Renal ultrasound and abdominal radiograph (KUB) may be obtained 4–6 weeks postoperatively to establish a baseline study and again around 6 months. If these studies suggest no stone recurrence, patients may be followed with KUB or renal ultrasound every 6 months for the first 1–2 years and thereafter annually if stable. Very select patients may benefit from a single daily low-dose prophylactic antibiotic for 3–6 months postoperatively, but further study is needed before this is recommended. All patients with history of staghorn calculi should have a full metabolic evaluation with bloodwork and a 24-h urine study performed either pre or postoperatively to guide future stone prevention therapy.
Conclusion
Staghorn calculi are complex renal stones associated with high morbidity and mortality.

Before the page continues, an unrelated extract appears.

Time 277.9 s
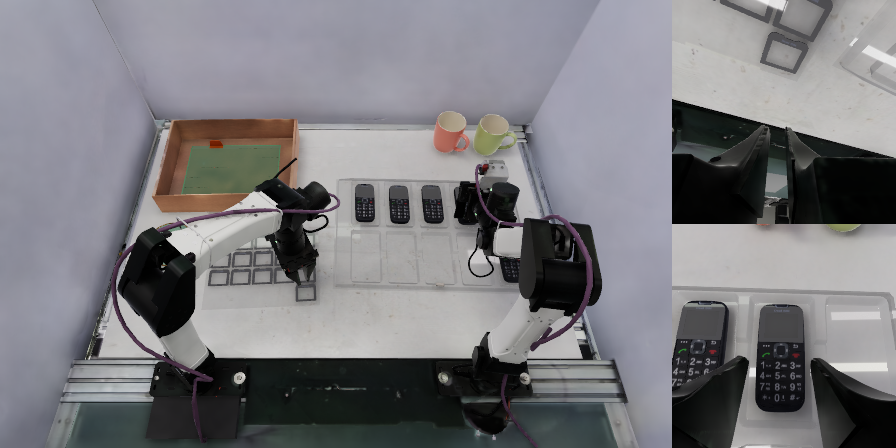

Fortunately, advances in technology in endourology have enabled urologists to effectively treat these stones with minimal morbidity to the patient. We have also realized that there is a small group of asymptomatic patients with high frailty who can be more safely managed nonoperatively. PCNL has remained the gold standard when treating these complex stones and the advent of smaller instruments and sheaths have broadened the arsenal of tools urologists have to completely clear these stones from the collecting system.